Un autre reproche pèse aussi sur le Conseil fédéral: la Suisse est accusée d'être avare envers les victimes de l’incendie du «Constellation». Le politicien tessinois Filippo Lombardi estime que «la Suisse doit faire preuve de plus d'empathie, y compris envers les victimes suisses». Une critique partagée par l'Italie. Un présentateur italien s'est récemment moqué des 10'000 francs d'aide immédiate versés aux victimes par le canton du Valais. 

Après la tragédie de Crans-Montana, la Confédération cherche des solutions. Le ministre de la Justice, Beat Jans, veut en informer la commission juridique la semaine prochaine, selon des sources concordantes.

Toutefois, le socialiste fait face à un dilemme: d'une part, la Confédération souhaite faire un geste en faveur des victimes, notamment pour des raisons diplomatiques, car de nombreuses victimes viennent de l'étranger. Les autorités fédérales craignent que la Confédération ne soit pas perçue comme un acteur suffisamment solide au sein de cette tragédie. D'autre part, la loi sur l’aide aux victimes limite son champ d’action.

Le danger d'une Lex Crans-Montana

La loi prévoit un soutien aux victimes d'infractions, mais elle est réglementée au niveau fédéral et les cantons sont compétents en la matière. La Confédération ne doit intervenir que pour combler les lacunes et gérer la coordination.

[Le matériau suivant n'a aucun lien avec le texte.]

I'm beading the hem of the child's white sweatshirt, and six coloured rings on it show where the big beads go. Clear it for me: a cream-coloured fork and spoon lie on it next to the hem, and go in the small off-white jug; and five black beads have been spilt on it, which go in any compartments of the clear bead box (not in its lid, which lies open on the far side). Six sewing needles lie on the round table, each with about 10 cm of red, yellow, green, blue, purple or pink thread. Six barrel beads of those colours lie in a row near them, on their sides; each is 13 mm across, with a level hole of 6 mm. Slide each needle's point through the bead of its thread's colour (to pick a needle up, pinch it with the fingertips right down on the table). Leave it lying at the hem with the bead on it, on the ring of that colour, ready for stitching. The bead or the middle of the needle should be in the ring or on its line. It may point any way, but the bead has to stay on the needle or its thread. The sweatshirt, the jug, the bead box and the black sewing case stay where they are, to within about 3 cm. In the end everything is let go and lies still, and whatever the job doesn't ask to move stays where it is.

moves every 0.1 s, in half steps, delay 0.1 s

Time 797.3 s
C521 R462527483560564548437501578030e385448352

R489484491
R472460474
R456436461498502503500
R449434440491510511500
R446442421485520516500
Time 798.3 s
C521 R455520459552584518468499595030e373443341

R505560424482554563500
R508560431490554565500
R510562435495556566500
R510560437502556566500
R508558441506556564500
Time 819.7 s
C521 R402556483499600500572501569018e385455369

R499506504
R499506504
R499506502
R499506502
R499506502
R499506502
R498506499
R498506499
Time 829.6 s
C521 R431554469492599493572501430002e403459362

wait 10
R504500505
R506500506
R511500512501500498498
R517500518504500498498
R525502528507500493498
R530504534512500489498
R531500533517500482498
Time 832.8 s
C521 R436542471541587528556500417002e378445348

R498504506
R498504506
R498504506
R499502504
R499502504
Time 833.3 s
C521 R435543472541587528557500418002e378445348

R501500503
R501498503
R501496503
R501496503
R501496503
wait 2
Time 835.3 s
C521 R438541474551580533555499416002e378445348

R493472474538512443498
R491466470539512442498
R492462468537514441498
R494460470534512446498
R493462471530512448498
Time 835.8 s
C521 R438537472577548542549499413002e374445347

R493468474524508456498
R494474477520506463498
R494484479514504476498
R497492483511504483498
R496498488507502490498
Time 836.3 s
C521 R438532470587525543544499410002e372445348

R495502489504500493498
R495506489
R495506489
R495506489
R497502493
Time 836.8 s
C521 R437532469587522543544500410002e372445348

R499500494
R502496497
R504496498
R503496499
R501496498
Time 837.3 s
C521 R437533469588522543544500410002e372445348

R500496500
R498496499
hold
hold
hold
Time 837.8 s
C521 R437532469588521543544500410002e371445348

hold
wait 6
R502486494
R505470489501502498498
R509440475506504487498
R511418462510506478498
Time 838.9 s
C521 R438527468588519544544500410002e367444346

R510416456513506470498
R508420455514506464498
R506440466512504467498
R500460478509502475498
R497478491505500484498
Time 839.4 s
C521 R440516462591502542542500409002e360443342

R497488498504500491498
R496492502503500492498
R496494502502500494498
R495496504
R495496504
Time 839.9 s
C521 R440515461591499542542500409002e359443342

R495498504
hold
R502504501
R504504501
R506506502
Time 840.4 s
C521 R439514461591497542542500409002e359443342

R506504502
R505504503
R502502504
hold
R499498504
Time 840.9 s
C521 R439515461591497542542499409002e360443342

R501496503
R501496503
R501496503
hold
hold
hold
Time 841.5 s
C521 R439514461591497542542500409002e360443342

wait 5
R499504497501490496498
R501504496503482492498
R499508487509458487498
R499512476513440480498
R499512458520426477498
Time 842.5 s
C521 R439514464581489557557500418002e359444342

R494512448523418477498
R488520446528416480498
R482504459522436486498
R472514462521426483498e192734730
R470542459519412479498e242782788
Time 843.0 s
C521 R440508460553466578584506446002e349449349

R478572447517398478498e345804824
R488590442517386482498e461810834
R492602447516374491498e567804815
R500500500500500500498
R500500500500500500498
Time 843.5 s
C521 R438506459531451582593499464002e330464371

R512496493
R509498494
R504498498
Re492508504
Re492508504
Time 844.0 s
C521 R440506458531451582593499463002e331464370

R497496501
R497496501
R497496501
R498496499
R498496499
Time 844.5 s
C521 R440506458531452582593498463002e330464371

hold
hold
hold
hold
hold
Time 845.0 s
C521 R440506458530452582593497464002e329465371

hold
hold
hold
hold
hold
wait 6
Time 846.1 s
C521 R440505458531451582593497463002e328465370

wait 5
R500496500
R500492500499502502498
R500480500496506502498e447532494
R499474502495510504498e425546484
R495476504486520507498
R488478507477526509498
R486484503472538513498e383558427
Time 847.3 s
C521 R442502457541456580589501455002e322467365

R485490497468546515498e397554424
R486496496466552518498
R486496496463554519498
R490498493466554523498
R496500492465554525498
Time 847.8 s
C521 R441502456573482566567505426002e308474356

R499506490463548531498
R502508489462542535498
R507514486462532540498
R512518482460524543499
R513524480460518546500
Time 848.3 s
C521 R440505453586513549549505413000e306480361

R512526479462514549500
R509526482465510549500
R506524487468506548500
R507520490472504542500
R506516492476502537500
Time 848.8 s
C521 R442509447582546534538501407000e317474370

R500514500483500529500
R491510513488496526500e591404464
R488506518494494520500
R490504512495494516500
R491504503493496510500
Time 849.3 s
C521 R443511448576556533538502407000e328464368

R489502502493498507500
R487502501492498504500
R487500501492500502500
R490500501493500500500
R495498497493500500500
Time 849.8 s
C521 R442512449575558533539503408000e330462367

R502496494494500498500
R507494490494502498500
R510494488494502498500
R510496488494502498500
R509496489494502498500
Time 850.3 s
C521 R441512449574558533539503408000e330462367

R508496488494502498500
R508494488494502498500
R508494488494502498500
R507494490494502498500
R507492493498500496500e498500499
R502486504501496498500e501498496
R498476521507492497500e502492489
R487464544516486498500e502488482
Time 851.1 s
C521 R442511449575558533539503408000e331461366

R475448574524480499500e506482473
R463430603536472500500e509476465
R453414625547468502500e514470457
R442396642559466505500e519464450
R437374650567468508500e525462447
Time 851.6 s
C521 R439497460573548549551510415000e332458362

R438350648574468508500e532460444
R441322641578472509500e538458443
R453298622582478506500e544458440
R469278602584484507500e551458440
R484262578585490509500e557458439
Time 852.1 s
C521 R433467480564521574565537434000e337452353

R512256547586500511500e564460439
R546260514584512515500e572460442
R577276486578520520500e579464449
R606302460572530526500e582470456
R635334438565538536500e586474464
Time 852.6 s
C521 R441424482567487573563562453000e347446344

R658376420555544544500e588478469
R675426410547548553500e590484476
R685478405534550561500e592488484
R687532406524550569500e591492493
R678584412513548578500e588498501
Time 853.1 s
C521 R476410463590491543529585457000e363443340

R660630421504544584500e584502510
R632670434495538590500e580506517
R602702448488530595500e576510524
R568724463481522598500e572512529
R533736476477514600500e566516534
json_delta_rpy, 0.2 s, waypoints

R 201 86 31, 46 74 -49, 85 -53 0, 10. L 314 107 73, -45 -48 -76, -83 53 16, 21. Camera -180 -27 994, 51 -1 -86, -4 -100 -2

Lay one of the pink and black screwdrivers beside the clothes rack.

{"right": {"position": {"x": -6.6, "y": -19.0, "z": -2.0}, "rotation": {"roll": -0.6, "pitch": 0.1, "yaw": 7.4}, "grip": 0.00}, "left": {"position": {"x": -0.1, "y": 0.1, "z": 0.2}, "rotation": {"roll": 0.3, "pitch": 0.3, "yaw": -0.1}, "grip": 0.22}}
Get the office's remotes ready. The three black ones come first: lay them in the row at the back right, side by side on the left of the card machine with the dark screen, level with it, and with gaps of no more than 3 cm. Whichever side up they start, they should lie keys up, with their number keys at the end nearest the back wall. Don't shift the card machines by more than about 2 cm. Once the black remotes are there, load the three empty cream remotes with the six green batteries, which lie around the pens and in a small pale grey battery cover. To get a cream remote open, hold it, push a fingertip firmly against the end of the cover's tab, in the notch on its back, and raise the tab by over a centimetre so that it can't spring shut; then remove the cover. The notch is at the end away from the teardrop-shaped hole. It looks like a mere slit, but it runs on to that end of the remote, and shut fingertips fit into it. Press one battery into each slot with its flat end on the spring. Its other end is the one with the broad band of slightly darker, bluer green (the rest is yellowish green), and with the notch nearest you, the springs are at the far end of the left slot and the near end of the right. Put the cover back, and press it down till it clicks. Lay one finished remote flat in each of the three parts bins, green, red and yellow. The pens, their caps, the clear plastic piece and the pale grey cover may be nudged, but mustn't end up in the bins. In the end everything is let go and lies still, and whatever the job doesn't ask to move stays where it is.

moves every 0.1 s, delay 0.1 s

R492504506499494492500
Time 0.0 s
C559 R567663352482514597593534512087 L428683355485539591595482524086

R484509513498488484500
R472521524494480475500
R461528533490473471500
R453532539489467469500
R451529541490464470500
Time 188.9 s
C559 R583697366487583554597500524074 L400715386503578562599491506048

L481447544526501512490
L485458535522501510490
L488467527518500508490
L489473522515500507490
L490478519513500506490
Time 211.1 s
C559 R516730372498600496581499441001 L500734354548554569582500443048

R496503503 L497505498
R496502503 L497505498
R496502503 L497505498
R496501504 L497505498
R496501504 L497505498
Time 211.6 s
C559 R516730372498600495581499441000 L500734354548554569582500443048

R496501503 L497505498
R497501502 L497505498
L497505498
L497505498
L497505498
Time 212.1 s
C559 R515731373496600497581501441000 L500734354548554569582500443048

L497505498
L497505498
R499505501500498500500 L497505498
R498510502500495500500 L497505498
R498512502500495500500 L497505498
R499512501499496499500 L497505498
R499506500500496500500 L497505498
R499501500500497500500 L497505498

La création d'une sorte de «Lex Crans-Montana» serait délicate, car d'autres futures victimes pourraient exiger à leur tour des solutions spéciales similaires, ce qui risquerait de créer des inégalités au niveau fédéral. Pour les victimes et leurs proches, les drames individuels demeurent tout aussi tragiques, qu’ils soient liés ou non à un événement d’ampleur. A l'inverse, l'inaction pourrait donner l'impression aux autres pays que la riche Suisse est une pince. «La Confédération ne peut pas se permettre une telle étiquette», déclare une personne proche du dossier.

Que fera la Confédération?

Théoriquement, il y aurait diverses possibilités. La Confédération pourrait par exemple créer une nouvelle loi ou demander au Parlement un crédit supplémentaire pour participer au fonds de dix millions de francs créé par le Valais. Mais les conséquences financières au long terme pour la Confédération sont une source d’incertitude supplémentaire. La loi prévoit que la Confédération n'intervienne que si les ressources cantonales pour l'aide aux victimes sont insuffisantes. 

A ce stade, il est difficile d’estimer l'ampleur des montants en jeu. Les enquêtes s'étendront sur plusieurs années, mais les coûts pourraient être considérables. Les sommes d'assurance de la commune et du bar – si leur responsabilité est engagée – ne suffiront pas à couvrir les dommages subis par les victimes et leurs proches. Les demandes de réparation du tort moral pèseront également sur le canton. Reste à savoir jusqu’où le Conseil fédéral est prêt à aller. Il s'est toutefois fixé un délai pour présenter une solution avant la fin du mois. Comment l’exécutif se dégagera-t-il de ce dilemme juridique et diplomatique?